In the era of functional genomics, the challenge is to elucidate gene function, regulatory networks and signaling pathways 
. Since regulation of gene expression in vivo
mainly occurs at the transcriptional level, identifying the location of genetic regulatory elements is a key to understanding the machinery regulating gene transcription. A major goal of current genome research is to identify the locations of all gene regulatory elements, including promoters, enhancers, silencers, insulators and boundary elements, and to analyze their relationship to the current annotation of human genes 
. In recent years, many genome-wide strategies have been developed for identifying functional elements. However, no method yet has the resolution to precisely identify all regulatory elements or can be readily applied to the entire human genome. The classical method of mapping DNase I hypersensitive sites (DHSs) by Southern blotting has been used to identify many different types of genetic regulatory elements 
, but it can only be applied to one small region of the genome at a time. Chromatin immunoprecipitation with microarray detection (ChIP-chip) can define the global locations of regulatory factors 
, but is more suitable for studying known factors, and requires high quality ChIP antibodies. More recently, new methods have been described that work by capturing a library of chromatin with DNase I-digested ends, and by using massively parallel signature sequencing (MPSS) for sequencing (DNase-seq), or labeling and hybridization to tiled microarrays (DNase-chip) 

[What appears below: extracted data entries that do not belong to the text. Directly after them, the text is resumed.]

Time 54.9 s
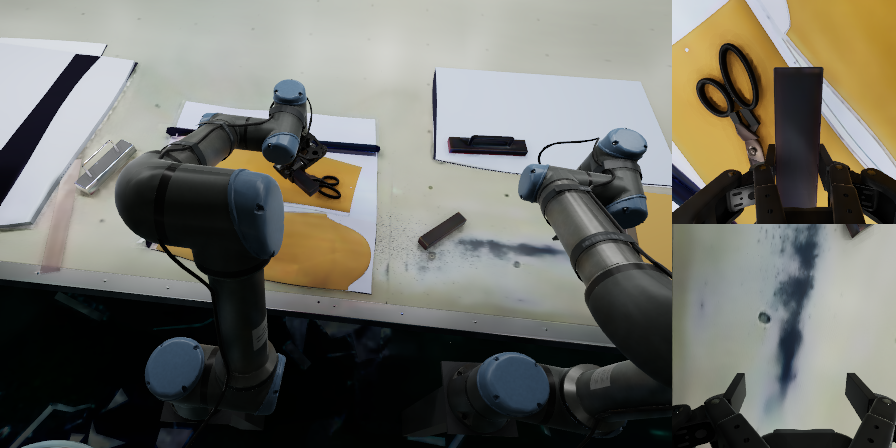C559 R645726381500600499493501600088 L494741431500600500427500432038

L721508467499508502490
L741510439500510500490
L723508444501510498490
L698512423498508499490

. Crawford et al. produced approximately 230,000 sequence tags and identified an estimated 20% of sites in their DNase-seq experiments 
, while their DNase-chip strategy covered 1% of the genome 
. Boyle et al mapped open chromatin using a DNA library from single DNase I cleavage ends and next-generation sequencing (NGS) 
, while Sabo et al generated a DNase I library of DNA fragments (<~1200 bp) released by two-cleavage ‘hits’ occurring next to each other and identified DNase I hypersensitive sites (DHSs) using microarrays 
The introduction of next generation sequencing (NGS) technology is one of the major breakthroughs in recent genomics research 
. Generally a DNA library of short fragments (100–500 bp) is required for NGS. Thus, methods capable of generating large numbers of short DNA fragments are advantageous for NGS. We speculated that DNase I double-hit fragments of 100–300 bp would resist mechanical shear better than longer sequences during DNase I digestion, and this would help us lower background noise. In addition, the short DNA fragments would be easily purified, and could be used for NGS library preparation, thus greatly simplifying library preparation and sequencing.
In the present study, we enriched short DNA fragments (100–300 bp) released by DNase I digestion and generated a DNA library from human HeLaS3 cells. For convenience we call this method the “Short DHS assay”. We identified 83,897 DHSs in 10,505,607 DHS tag sequences with high sensitivity and specificity. By combining whole-genome data from the Short DHS Assay and expression microarrays, we detected a specific correlation between DHS location and gene expression. Our data suggest that the Short DHS Assay is straightforward and should be a valuable tool for preparing DNA libraries for global identification of gene regulatory elements.